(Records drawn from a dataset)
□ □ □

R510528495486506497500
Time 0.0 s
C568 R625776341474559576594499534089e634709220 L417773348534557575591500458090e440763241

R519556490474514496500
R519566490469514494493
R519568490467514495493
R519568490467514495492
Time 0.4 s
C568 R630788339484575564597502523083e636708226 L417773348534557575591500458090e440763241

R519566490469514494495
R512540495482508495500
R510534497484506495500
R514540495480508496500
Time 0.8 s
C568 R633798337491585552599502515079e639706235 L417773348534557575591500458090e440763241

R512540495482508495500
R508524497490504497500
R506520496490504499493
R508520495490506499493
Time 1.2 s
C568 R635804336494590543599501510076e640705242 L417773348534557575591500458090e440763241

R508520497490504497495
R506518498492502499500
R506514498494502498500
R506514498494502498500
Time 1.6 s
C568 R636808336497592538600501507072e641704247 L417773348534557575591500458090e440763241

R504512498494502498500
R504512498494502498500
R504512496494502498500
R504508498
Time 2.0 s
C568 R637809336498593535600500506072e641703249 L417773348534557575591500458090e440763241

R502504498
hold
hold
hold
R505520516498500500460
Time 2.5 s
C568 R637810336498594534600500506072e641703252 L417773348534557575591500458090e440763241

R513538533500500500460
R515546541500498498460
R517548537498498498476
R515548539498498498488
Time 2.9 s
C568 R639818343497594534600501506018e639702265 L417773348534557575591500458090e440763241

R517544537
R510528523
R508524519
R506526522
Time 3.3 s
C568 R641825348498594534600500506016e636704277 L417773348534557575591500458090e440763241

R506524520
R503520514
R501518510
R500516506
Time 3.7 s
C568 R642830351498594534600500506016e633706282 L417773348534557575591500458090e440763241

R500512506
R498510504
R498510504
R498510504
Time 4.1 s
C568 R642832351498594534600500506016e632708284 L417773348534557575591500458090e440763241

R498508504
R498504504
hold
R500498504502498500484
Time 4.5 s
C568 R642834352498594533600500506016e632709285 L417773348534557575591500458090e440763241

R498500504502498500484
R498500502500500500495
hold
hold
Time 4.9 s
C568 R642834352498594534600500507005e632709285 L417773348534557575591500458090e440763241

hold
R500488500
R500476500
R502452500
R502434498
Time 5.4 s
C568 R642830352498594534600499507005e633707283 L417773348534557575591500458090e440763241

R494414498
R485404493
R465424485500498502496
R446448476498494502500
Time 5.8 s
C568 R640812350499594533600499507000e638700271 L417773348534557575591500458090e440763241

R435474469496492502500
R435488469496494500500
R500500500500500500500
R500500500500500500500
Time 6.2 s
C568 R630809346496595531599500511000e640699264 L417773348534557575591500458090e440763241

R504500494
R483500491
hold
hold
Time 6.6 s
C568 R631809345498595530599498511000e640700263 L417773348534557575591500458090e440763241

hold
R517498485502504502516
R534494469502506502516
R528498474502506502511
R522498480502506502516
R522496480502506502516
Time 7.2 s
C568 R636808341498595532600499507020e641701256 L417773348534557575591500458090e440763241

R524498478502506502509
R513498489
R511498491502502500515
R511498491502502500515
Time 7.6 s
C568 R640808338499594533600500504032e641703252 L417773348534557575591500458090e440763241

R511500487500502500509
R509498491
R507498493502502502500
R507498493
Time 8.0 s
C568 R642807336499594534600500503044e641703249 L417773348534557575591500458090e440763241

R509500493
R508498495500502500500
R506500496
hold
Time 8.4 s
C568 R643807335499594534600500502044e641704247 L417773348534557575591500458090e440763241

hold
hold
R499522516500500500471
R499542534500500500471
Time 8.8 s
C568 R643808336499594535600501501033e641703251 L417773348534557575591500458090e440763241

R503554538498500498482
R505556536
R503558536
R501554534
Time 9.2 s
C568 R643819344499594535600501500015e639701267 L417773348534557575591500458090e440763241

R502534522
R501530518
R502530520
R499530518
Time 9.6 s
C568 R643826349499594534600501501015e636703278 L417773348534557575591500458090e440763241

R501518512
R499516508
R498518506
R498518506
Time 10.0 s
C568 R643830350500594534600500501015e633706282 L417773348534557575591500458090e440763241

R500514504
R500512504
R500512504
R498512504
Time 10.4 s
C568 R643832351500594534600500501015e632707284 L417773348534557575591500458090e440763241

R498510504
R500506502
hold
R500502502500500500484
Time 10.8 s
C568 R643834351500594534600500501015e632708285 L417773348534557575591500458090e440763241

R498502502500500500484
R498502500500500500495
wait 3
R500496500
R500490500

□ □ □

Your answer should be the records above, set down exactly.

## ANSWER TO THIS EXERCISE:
R510528495486506497500
Time 0.0 s
C568 R625776341474559576594499534089e634709220 L417773348534557575591500458090e440763241

R519556490474514496500
R519566490469514494493
R519568490467514495493
R519568490467514495492
Time 0.4 s
C568 R630788339484575564597502523083e636708226 L417773348534557575591500458090e440763241

R519566490469514494495
R512540495482508495500
R510534497484506495500
R514540495480508496500
Time 0.8 s
C568 R633798337491585552599502515079e639706235 L417773348534557575591500458090e440763241

R512540495482508495500
R508524497490504497500
R506520496490504499493
R508520495490506499493
Time 1.2 s
C568 R635804336494590543599501510076e640705242 L417773348534557575591500458090e440763241

R508520497490504497495
R506518498492502499500
R506514498494502498500
R506514498494502498500
Time 1.6 s
C568 R636808336497592538600501507072e641704247 L417773348534557575591500458090e440763241

R504512498494502498500
R504512498494502498500
R504512496494502498500
R504508498
Time 2.0 s
C568 R637809336498593535600500506072e641703249 L417773348534557575591500458090e440763241

R502504498
hold
hold
hold
R505520516498500500460
Time 2.5 s
C568 R637810336498594534600500506072e641703252 L417773348534557575591500458090e440763241

R513538533500500500460
R515546541500498498460
R517548537498498498476
R515548539498498498488
Time 2.9 s
C568 R639818343497594534600501506018e639702265 L417773348534557575591500458090e440763241

R517544537
R510528523
R508524519
R506526522
Time 3.3 s
C568 R641825348498594534600500506016e636704277 L417773348534557575591500458090e440763241

R506524520
R503520514
R501518510
R500516506
Time 3.7 s
C568 R642830351498594534600500506016e633706282 L417773348534557575591500458090e440763241

R500512506
R498510504
R498510504
R498510504
Time 4.1 s
C568 R642832351498594534600500506016e632708284 L417773348534557575591500458090e440763241

R498508504
R498504504
hold
R500498504502498500484
Time 4.5 s
C568 R642834352498594533600500506016e632709285 L417773348534557575591500458090e440763241

R498500504502498500484
R498500502500500500495
hold
hold
Time 4.9 s
C568 R642834352498594534600500507005e632709285 L417773348534557575591500458090e440763241

hold
R500488500
R500476500
R502452500
R502434498
Time 5.4 s
C568 R642830352498594534600499507005e633707283 L417773348534557575591500458090e440763241

R494414498
R485404493
R465424485500498502496
R446448476498494502500
Time 5.8 s
C568 R640812350499594533600499507000e638700271 L417773348534557575591500458090e440763241

R435474469496492502500
R435488469496494500500
R500500500500500500500
R500500500500500500500
Time 6.2 s
C568 R630809346496595531599500511000e640699264 L417773348534557575591500458090e440763241

R504500494
R483500491
hold
hold
Time 6.6 s
C568 R631809345498595530599498511000e640700263 L417773348534557575591500458090e440763241

hold
R517498485502504502516
R534494469502506502516
R528498474502506502511
R522498480502506502516
R522496480502506502516
Time 7.2 s
C568 R636808341498595532600499507020e641701256 L417773348534557575591500458090e440763241

R524498478502506502509
R513498489
R511498491502502500515
R511498491502502500515
Time 7.6 s
C568 R640808338499594533600500504032e641703252 L417773348534557575591500458090e440763241

R511500487500502500509
R509498491
R507498493502502502500
R507498493
Time 8.0 s
C568 R642807336499594534600500503044e641703249 L417773348534557575591500458090e440763241

R509500493
R508498495500502500500
R506500496
hold
Time 8.4 s
C568 R643807335499594534600500502044e641704247 L417773348534557575591500458090e440763241

hold
hold
R499522516500500500471
R499542534500500500471
Time 8.8 s
C568 R643808336499594535600501501033e641703251 L417773348534557575591500458090e440763241

R503554538498500498482
R505556536
R503558536
R501554534
Time 9.2 s
C568 R643819344499594535600501500015e639701267 L417773348534557575591500458090e440763241

R502534522
R501530518
R502530520
R499530518
Time 9.6 s
C568 R643826349499594534600501501015e636703278 L417773348534557575591500458090e440763241

R501518512
R499516508
R498518506
R498518506
Time 10.0 s
C568 R643830350500594534600500501015e633706282 L417773348534557575591500458090e440763241

R500514504
R500512504
R500512504
R498512504
Time 10.4 s
C568 R643832351500594534600500501015e632707284 L417773348534557575591500458090e440763241

R498510504
R500506502
hold
R500502502500500500484
Time 10.8 s
C568 R643834351500594534600500501015e632708285 L417773348534557575591500458090e440763241

R498502502500500500484
R498502500500500500495
wait 3
R500496500
R500490500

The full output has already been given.